Data Validation

Apart from mapping and fusion features, OntoWeaver also offers a data validation feature to help you ensure your input databases and the outputs of your mapping fulfill a set of predefined expectations. The data validation feature uses the functionalities provided by the Pandera package, as well as its YAML configuration to validate the data. These YAML configurations enable you to write some basic definitions of types and domains expected for each of the columns of your input data, as well as type and domain expectations for the output of your mapping, with some preset rules for outputs, ensuring that the output of any mapping will not result in an empty value and will be a string.

Here’s an example of what a YAML configuration file for a simple database would look like:

variant_id

patient

0

A

1

B

2

C

Let’s first define a simple mapping configuration for the above data. In the example below we are mapping the column patient to a patient node and the index of the row to a variant node. The two nodes are connected via the patient_has_variant edge.

row:
   rowIndex:
      to_subject: variant
transformers:
    - map:
        columns:
            - patient
        to_object: patient
        via_relation: patient_has_variant

Input Data Validation

Now, let’s define a YAML configuration file for input data validation. The configuration is part of the yaml file used to configure the mapping. We start off by defining a validate section in the YAML file, followed by a section defining the columns. For each column in our database, we define a type (dtype: int64 for the variant_id column and dtype: str for the patient column), and a set of checks that we want to perform on the data in the column. In this case, we want to ensure that the variant_id column is in range from 0 to 3, and that the patient column only contains the values A, B, and C.

row:
   rowIndex:
      to_subject: variant
transformers:
    - map:
        columns:
            - patient
        to_object: patient
        via_relation: patient_has_variant
validate:
  columns:
    variant_id:
      dtype: int64
      checks:
        in_range:
          min_value: 0
          max_value: 3
          include_min: true
          include_max: true
    patient:
      dtype: str
      checks:
        isin:
          value:
            - A
            - B
            - C

Now we can validate our input data using the command below, which will return an error if the data does not meet the expectations.

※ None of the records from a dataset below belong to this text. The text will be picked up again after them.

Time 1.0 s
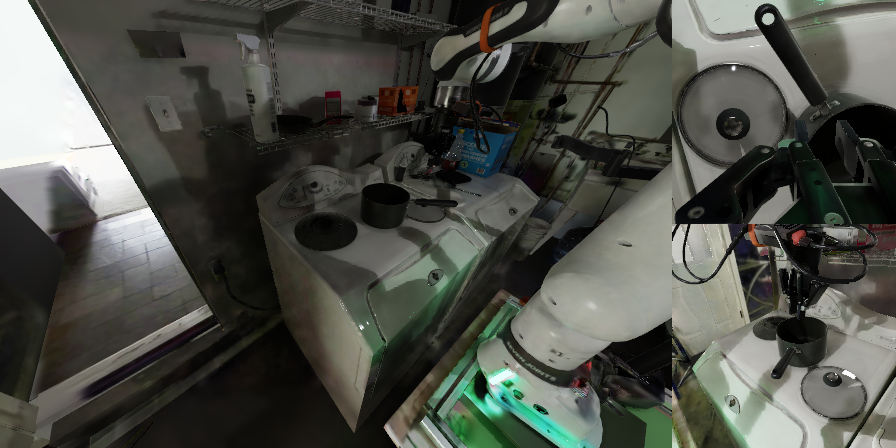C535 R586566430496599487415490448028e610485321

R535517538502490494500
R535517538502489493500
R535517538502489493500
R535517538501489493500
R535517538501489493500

ontoweave my_data.csv:my_mapping.yaml --validate-only

Note

If you want to know more about the rules you can use to validate your data, you can check the Pandera documentation.

Output Data Validation

The output data validation is similar to the input data validation, but it is used to validate the output of the mapping. Similarly to the previous example, we define a domain and type, this time of each of the transformers we use on the input data.

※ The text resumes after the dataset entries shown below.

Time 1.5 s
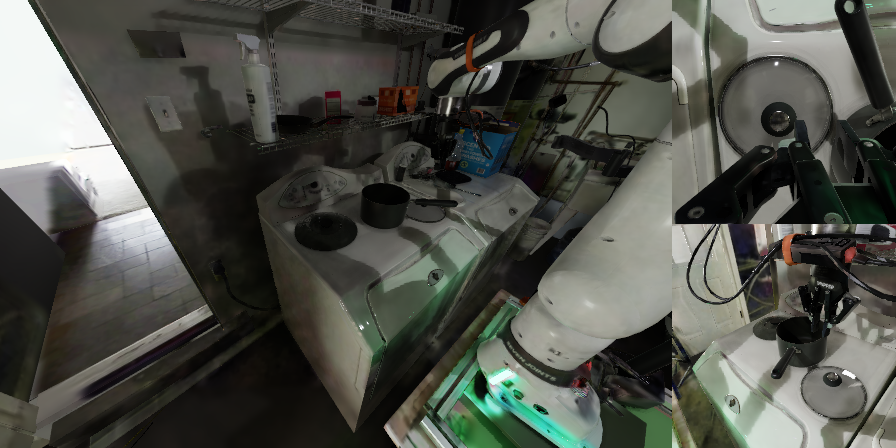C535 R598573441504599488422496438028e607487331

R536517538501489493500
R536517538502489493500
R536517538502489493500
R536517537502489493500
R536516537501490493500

In the mapping below we’ve defined the expected domains for the output of the mapping. Unlike in the case of input data validation, the output validation is already configured to expect a non-empty string output, so we don’t need to define that explicitly. Hence, we begin the output validation section with the validate_output keyword, and the only section to be defined is checks. In this case, we expect the output of the map transformer to be one of the values A, B, or C, and the output of the rowIndex transformer to be one of the values 0, 1, 2, or 3.

row:
   rowIndex:
      to_subject: variant
      validate_output:
              checks:
                  isin:
                      value:
                          - '0'
                          - '1'
                          - '2'
                          - '3'
transformers:
    - map:
        columns:
            - patient
        to_object: patient
        via_relation: patient_has_variant
        validate_output:
                  checks:
                      isin:
                          value:
                              - A
                              - B
                              - C

The whole YAML file, with both data mapping, input data validation, and output data validation, would look like this:

row:
   rowIndex:
      to_subject: variant
      validate_output:
              checks:
                  isin:
                      value:
                          - '0'
                          - '1'
                          - '2'
                          - '3'
transformers:
    - map:
        columns:
            - patient
        to_object: patient
        via_relation: patient_has_variant
        validate_output:
                  checks:
                      isin:
                          value:
                              - A
                              - B
                              - C
validate:
  columns:
    variant_id:
      dtype: int64
      checks:
        in_range:
          min_value: 0
          max_value: 3
          include_min: true
          include_max: true
    patient:
      dtype: str
      checks:
        isin:
          value:
            - A
            - B
            - C

You can find a test based on this example in the tests/validate_input directory of the OntoWeaver repository. The test there is configured to fail, due to the presence of a forbidden E character in the input data.

Note

If you want to know more about the rules you can use to validate your data, you can check the Pandera documentation.